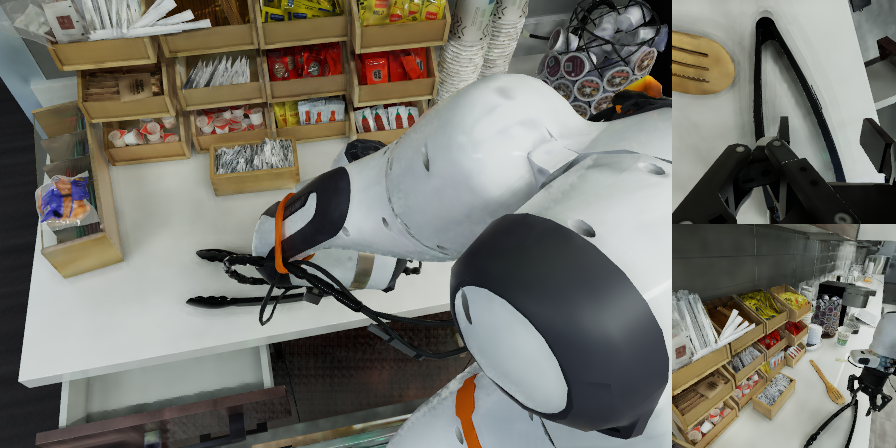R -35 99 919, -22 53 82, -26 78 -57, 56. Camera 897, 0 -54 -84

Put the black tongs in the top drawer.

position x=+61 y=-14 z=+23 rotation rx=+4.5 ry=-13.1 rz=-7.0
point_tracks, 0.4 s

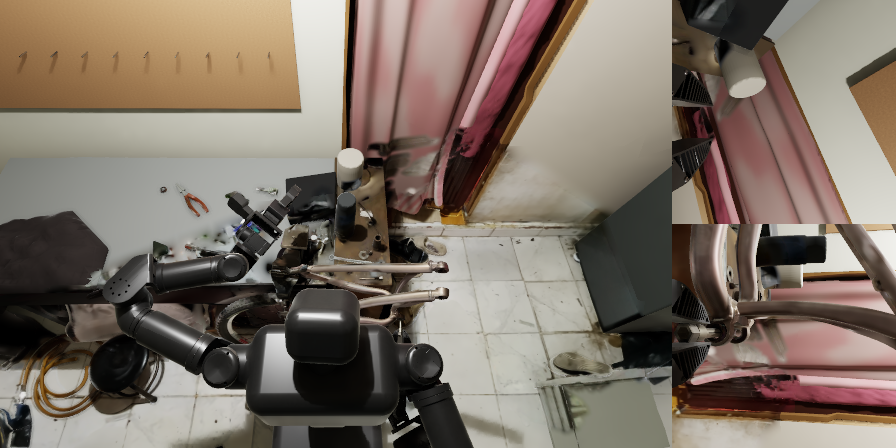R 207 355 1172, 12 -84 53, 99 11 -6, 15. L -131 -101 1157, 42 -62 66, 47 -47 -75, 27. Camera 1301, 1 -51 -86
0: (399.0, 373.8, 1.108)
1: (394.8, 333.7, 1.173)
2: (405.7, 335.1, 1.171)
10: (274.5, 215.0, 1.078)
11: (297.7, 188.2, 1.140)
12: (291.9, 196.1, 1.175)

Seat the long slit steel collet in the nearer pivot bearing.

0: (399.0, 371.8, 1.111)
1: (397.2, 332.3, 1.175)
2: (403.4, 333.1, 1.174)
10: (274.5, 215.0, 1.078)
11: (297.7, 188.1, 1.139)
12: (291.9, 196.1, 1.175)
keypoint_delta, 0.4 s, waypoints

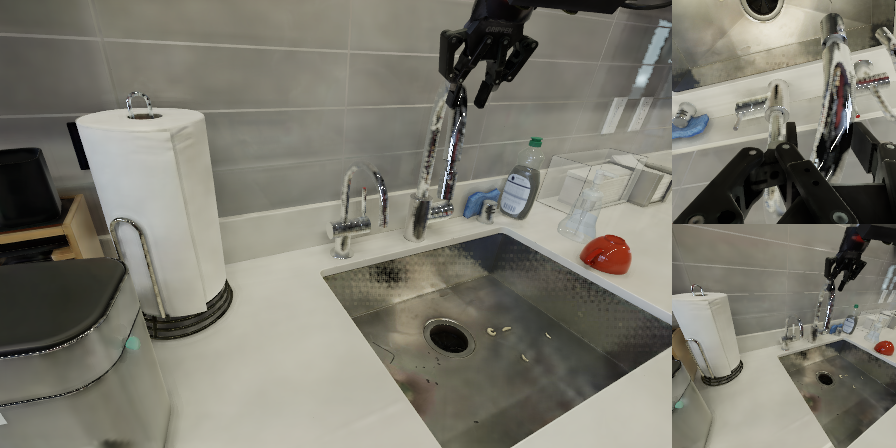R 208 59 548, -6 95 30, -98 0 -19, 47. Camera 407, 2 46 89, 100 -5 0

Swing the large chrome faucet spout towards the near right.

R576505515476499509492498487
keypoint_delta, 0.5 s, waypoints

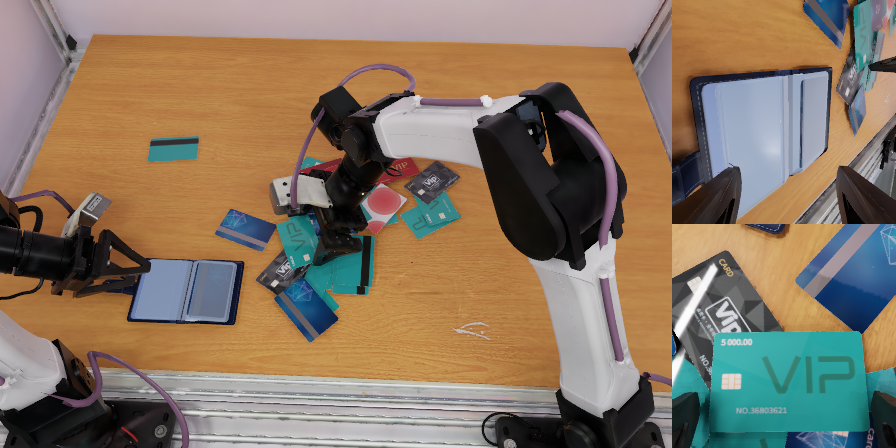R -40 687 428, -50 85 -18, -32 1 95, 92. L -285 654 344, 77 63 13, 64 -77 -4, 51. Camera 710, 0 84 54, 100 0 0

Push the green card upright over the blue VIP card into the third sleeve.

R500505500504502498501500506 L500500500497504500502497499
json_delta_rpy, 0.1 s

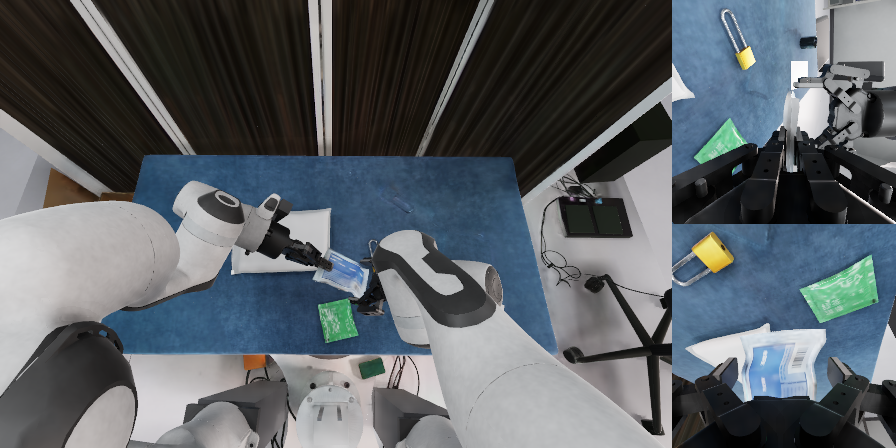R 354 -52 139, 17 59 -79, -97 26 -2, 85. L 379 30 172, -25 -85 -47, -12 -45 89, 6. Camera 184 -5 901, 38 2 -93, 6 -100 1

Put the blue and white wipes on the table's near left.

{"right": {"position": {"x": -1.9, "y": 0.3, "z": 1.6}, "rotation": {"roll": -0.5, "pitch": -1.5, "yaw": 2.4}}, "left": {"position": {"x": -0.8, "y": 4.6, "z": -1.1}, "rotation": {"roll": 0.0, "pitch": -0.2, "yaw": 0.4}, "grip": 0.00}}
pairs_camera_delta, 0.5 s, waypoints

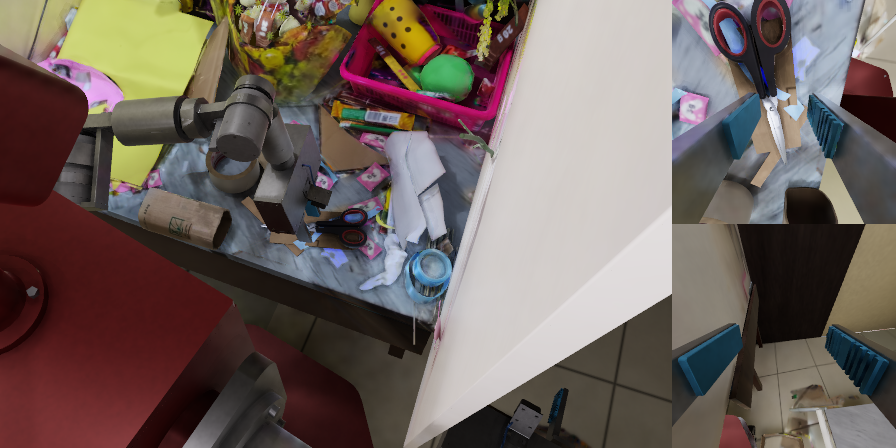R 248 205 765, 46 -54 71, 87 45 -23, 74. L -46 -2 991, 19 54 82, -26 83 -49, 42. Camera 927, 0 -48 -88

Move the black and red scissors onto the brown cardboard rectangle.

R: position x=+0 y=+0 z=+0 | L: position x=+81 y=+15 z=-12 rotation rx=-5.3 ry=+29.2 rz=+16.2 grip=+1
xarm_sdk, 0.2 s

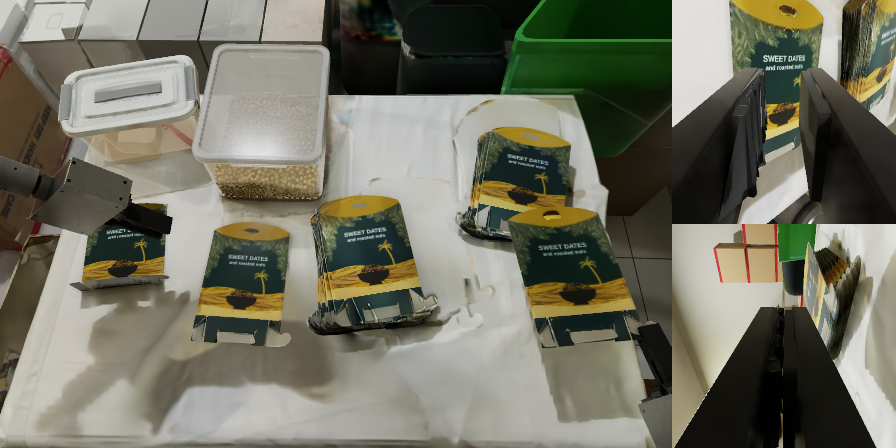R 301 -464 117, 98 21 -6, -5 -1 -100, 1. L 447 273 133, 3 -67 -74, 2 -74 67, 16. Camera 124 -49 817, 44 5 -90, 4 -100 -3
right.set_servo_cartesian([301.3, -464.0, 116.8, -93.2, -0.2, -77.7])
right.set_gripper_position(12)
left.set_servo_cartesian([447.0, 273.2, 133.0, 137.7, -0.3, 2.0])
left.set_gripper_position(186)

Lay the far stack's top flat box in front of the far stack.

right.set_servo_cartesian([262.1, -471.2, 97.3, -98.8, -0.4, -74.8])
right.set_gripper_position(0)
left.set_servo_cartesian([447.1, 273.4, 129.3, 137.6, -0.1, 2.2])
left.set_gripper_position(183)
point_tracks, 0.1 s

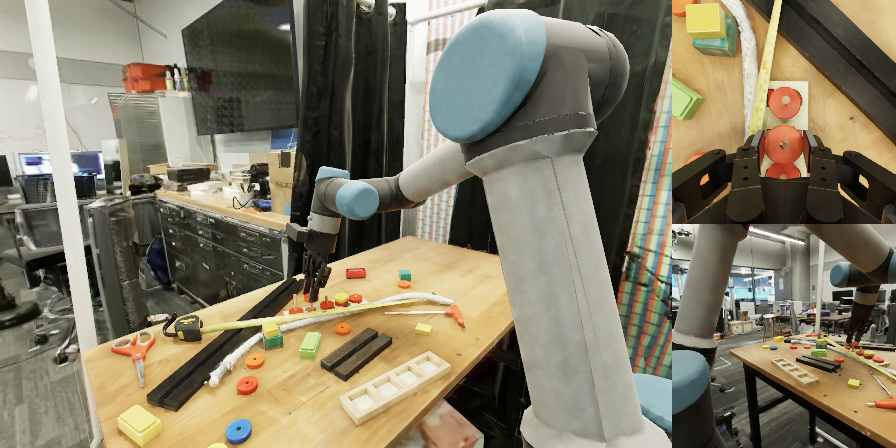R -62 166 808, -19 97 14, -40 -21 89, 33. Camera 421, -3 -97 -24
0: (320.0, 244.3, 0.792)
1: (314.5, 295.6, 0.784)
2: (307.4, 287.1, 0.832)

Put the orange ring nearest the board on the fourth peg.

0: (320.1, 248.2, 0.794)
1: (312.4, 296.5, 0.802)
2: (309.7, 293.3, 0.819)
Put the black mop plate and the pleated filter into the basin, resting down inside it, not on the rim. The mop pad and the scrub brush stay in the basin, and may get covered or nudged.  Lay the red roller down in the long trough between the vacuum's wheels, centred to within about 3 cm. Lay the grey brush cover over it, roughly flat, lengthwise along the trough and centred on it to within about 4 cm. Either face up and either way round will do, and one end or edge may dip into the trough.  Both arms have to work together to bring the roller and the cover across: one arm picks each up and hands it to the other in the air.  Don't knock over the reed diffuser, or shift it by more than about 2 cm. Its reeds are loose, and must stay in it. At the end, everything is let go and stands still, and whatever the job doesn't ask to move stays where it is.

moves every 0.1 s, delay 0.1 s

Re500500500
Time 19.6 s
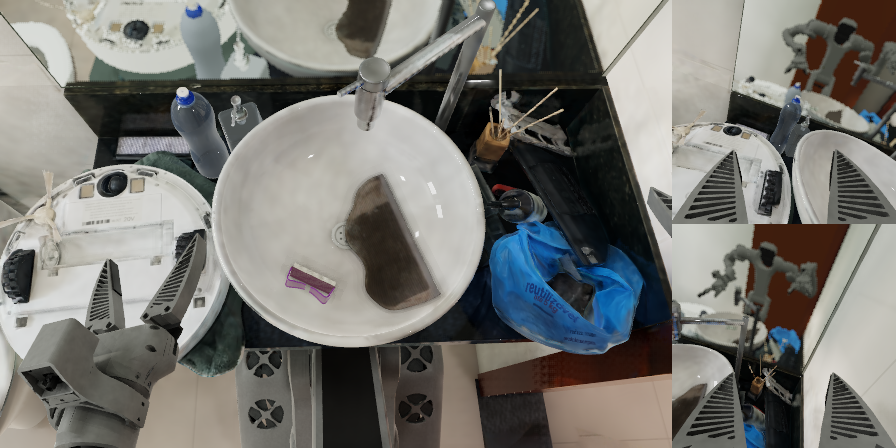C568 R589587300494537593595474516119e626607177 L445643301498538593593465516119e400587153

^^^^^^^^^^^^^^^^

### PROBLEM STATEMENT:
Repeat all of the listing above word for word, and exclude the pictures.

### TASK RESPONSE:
R -35 99 919, -22 53 82, -26 78 -57, 56. Camera 897, 0 -54 -84

Put the black tongs in the top drawer.

position x=+61 y=-14 z=+23 rotation rx=+4.5 ry=-13.1 rz=-7.0
point_tracks, 0.4 s

R 207 355 1172, 12 -84 53, 99 11 -6, 15. L -131 -101 1157, 42 -62 66, 47 -47 -75, 27. Camera 1301, 1 -51 -86
0: (399.0, 373.8, 1.108)
1: (394.8, 333.7, 1.173)
2: (405.7, 335.1, 1.171)
10: (274.5, 215.0, 1.078)
11: (297.7, 188.2, 1.140)
12: (291.9, 196.1, 1.175)

Seat the long slit steel collet in the nearer pivot bearing.

0: (399.0, 371.8, 1.111)
1: (397.2, 332.3, 1.175)
2: (403.4, 333.1, 1.174)
10: (274.5, 215.0, 1.078)
11: (297.7, 188.1, 1.139)
12: (291.9, 196.1, 1.175)
keypoint_delta, 0.4 s, waypoints

R 208 59 548, -6 95 30, -98 0 -19, 47. Camera 407, 2 46 89, 100 -5 0

Swing the large chrome faucet spout towards the near right.

R576505515476499509492498487
keypoint_delta, 0.5 s, waypoints

R -40 687 428, -50 85 -18, -32 1 95, 92. L -285 654 344, 77 63 13, 64 -77 -4, 51. Camera 710, 0 84 54, 100 0 0

Push the green card upright over the blue VIP card into the third sleeve.

R500505500504502498501500506 L500500500497504500502497499
json_delta_rpy, 0.1 s

R 354 -52 139, 17 59 -79, -97 26 -2, 85. L 379 30 172, -25 -85 -47, -12 -45 89, 6. Camera 184 -5 901, 38 2 -93, 6 -100 1

Put the blue and white wipes on the table's near left.

{"right": {"position": {"x": -1.9, "y": 0.3, "z": 1.6}, "rotation": {"roll": -0.5, "pitch": -1.5, "yaw": 2.4}}, "left": {"position": {"x": -0.8, "y": 4.6, "z": -1.1}, "rotation": {"roll": 0.0, "pitch": -0.2, "yaw": 0.4}, "grip": 0.00}}
pairs_camera_delta, 0.5 s, waypoints

R 248 205 765, 46 -54 71, 87 45 -23, 74. L -46 -2 991, 19 54 82, -26 83 -49, 42. Camera 927, 0 -48 -88

Move the black and red scissors onto the brown cardboard rectangle.

R: position x=+0 y=+0 z=+0 | L: position x=+81 y=+15 z=-12 rotation rx=-5.3 ry=+29.2 rz=+16.2 grip=+1
xarm_sdk, 0.2 s

R 301 -464 117, 98 21 -6, -5 -1 -100, 1. L 447 273 133, 3 -67 -74, 2 -74 67, 16. Camera 124 -49 817, 44 5 -90, 4 -100 -3
right.set_servo_cartesian([301.3, -464.0, 116.8, -93.2, -0.2, -77.7])
right.set_gripper_position(12)
left.set_servo_cartesian([447.0, 273.2, 133.0, 137.7, -0.3, 2.0])
left.set_gripper_position(186)

Lay the far stack's top flat box in front of the far stack.

right.set_servo_cartesian([262.1, -471.2, 97.3, -98.8, -0.4, -74.8])
right.set_gripper_position(0)
left.set_servo_cartesian([447.1, 273.4, 129.3, 137.6, -0.1, 2.2])
left.set_gripper_position(183)
point_tracks, 0.1 s

R -62 166 808, -19 97 14, -40 -21 89, 33. Camera 421, -3 -97 -24
0: (320.0, 244.3, 0.792)
1: (314.5, 295.6, 0.784)
2: (307.4, 287.1, 0.832)

Put the orange ring nearest the board on the fourth peg.

0: (320.1, 248.2, 0.794)
1: (312.4, 296.5, 0.802)
2: (309.7, 293.3, 0.819)
Put the black mop plate and the pleated filter into the basin, resting down inside it, not on the rim. The mop pad and the scrub brush stay in the basin, and may get covered or nudged.  Lay the red roller down in the long trough between the vacuum's wheels, centred to within about 3 cm. Lay the grey brush cover over it, roughly flat, lengthwise along the trough and centred on it to within about 4 cm. Either face up and either way round will do, and one end or edge may dip into the trough.  Both arms have to work together to bring the roller and the cover across: one arm picks each up and hands it to the other in the air.  Don't knock over the reed diffuser, or shift it by more than about 2 cm. Its reeds are loose, and must stay in it. At the end, everything is let go and stands still, and whatever the job doesn't ask to move stays where it is.

moves every 0.1 s, delay 0.1 s

Re500500500
Time 19.6 s
C568 R589587300494537593595474516119e626607177 L445643301498538593593465516119e400587153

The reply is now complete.